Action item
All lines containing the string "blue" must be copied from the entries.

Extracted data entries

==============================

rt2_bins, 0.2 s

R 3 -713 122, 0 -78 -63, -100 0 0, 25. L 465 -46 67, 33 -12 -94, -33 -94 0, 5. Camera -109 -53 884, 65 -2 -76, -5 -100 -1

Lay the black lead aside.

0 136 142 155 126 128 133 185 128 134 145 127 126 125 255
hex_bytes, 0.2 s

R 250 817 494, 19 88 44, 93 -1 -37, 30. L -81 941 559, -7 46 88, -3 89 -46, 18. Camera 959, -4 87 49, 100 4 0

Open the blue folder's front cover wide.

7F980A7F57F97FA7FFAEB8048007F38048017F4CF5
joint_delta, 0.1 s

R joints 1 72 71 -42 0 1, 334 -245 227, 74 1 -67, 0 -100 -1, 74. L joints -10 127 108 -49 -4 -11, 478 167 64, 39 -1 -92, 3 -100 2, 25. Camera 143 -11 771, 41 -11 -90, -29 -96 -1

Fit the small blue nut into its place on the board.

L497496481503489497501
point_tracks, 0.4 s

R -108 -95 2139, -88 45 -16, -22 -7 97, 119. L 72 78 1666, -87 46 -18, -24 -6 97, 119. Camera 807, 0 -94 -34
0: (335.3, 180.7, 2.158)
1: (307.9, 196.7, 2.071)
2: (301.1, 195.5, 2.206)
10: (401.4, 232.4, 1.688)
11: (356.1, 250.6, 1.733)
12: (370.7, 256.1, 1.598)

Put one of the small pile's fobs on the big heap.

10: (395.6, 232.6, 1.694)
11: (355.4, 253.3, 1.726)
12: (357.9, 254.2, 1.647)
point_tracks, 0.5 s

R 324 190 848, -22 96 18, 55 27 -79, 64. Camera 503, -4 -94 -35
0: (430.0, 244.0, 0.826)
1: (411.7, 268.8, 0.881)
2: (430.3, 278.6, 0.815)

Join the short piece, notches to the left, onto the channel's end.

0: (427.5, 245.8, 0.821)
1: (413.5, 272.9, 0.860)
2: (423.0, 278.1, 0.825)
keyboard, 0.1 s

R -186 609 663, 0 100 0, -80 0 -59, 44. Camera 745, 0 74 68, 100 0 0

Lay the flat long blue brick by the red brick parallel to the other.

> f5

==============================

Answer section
Open the blue folder's front cover wide.
Fit the small blue nut into its place on the board.
Lay the flat long blue brick by the red brick parallel to the other.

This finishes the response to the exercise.